New Achievements in Evolutionary Computation

New Achievements in Evolutionary Computation
Author: Peter Korosec
Publsiher: BoD – Books on Demand
Total Pages: 330
Release: 2010-02-01
Genre: Computers
ISBN: 9789533070537

Download New Achievements in Evolutionary Computation Book in PDF, Epub and Kindle

Evolutionary computation has been widely used in computer science for decades. Even though it started as far back as the 1960s with simulated evolution, the subject is still evolving.
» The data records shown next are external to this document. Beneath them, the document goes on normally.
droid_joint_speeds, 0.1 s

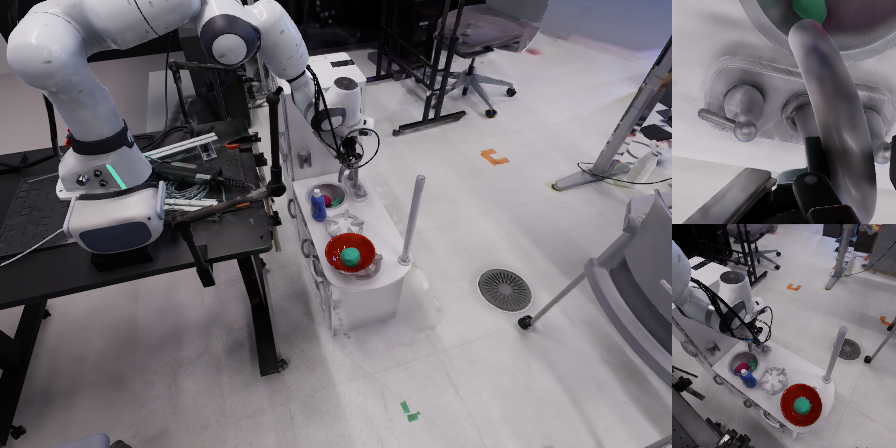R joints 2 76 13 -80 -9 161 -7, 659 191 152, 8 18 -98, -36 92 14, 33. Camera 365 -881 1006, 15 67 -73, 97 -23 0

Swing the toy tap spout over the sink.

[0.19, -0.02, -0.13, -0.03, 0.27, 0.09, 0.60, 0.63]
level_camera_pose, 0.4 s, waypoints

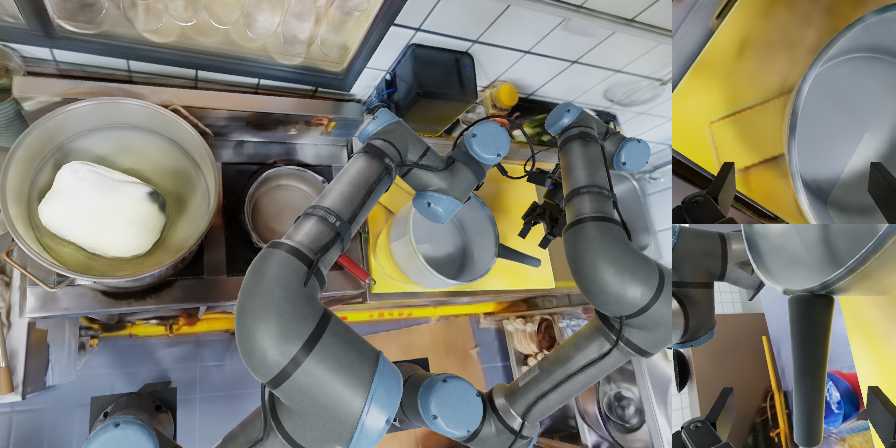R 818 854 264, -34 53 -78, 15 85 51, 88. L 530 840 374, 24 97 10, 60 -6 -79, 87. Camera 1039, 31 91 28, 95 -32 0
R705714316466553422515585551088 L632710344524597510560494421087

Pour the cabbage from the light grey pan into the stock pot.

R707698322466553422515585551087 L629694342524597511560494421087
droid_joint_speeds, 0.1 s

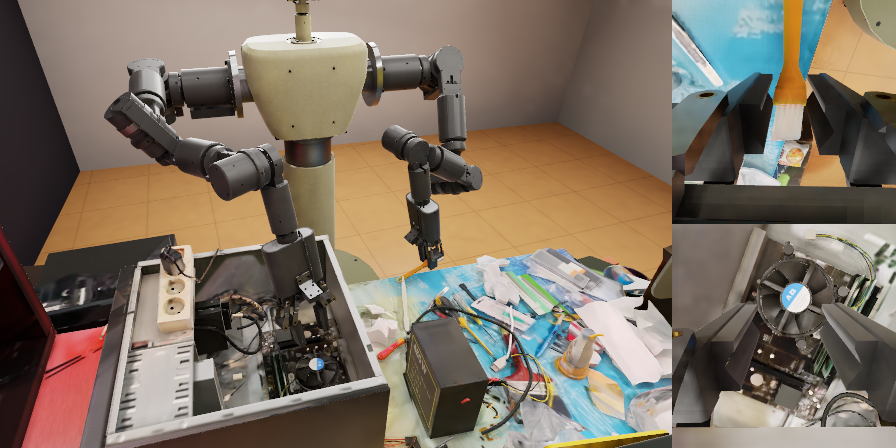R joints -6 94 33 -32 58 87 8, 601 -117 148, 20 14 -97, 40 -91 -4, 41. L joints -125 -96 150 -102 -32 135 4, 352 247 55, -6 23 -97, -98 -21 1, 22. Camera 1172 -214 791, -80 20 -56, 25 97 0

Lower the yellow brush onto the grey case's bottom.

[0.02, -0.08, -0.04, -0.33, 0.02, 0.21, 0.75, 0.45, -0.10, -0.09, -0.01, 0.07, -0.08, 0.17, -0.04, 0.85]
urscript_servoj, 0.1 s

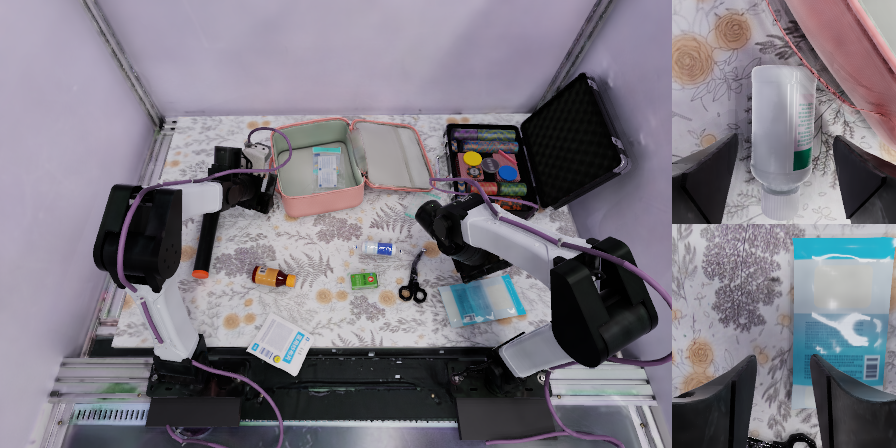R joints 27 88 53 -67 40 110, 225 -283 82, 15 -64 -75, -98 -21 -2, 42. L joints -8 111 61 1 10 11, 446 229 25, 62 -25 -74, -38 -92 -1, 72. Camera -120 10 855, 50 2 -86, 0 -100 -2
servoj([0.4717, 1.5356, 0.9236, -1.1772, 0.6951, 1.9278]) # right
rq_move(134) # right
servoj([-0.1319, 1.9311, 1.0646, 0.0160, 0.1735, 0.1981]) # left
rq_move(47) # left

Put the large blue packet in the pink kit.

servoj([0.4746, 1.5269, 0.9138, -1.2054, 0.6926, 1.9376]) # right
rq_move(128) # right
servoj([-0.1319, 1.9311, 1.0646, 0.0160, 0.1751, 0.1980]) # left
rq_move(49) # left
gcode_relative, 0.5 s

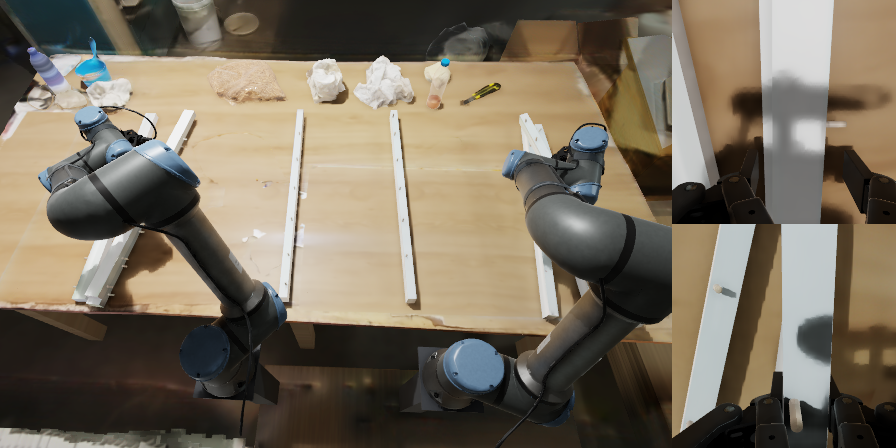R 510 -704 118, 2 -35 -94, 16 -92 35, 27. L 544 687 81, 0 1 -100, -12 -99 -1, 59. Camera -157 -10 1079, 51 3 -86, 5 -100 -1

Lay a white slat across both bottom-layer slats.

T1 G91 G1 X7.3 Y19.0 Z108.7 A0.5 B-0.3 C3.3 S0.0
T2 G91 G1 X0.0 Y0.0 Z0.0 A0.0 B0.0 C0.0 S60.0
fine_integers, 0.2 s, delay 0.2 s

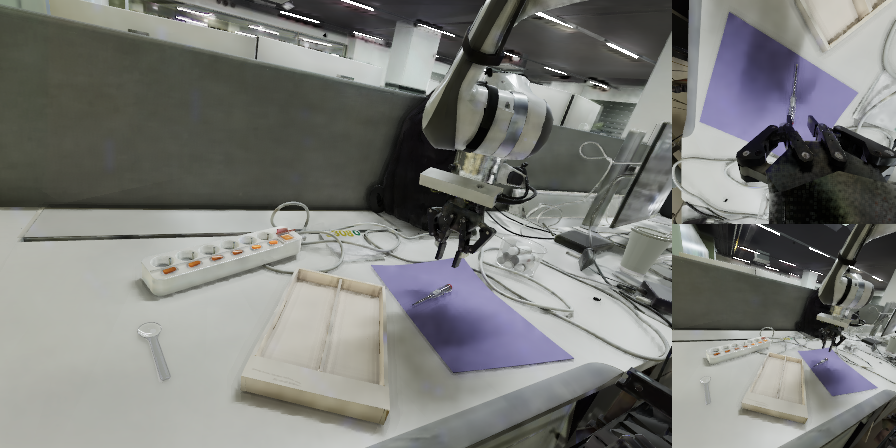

During this time, new metaheuristic optimization approaches, like evolutionary algorithms, genetic algorithms, swarm intelligence, etc., were being developed and new fields of usage in artificial intelligence, machine learning, combinatorial and numerical optimization, etc., were being explored. However, even with so much work done, novel research into new techniques and new areas of usage is far from over. This book presents some new theoretical as well as practical aspects of evolutionary computation. This book will be of great value to undergraduates, graduate students, researchers in computer science, and anyone else with an interest in learning about the latest developments in evolutionary computation.

Evolutionary Computation

Evolutionary Computation
Author: D. Dumitrescu,Beatrice Lazzerini,Lakhmi C. Jain,A. Dumitrescu
Publsiher: CRC Press
Total Pages: 424
Release: 2000-06-22
Genre: Computers
ISBN: 0849305888

Download Evolutionary Computation Book in PDF, Epub and Kindle

Rapid advances in evolutionary computation have opened up a world of applications-a world rapidly growing and evolving. Decision making, neural networks, pattern recognition, complex optimization/search tasks, scheduling, control, automated programming, and cellular automata applications all rely on evolutionary computation. Evolutionary Computation presents the basic principles of evolutionary computing: genetic algorithms, evolution strategies, evolutionary programming, genetic programming, learning classifier systems, population models, and applications. It includes detailed coverage of binary and real encoding, including selection, crossover, and mutation, and discusses the (m+l) and (m,l) evolution strategy principles. The focus then shifts to applications: decision strategy selection, training and design of neural networks, several approaches to pattern recognition, cellular automata, applications of genetic programming, and more.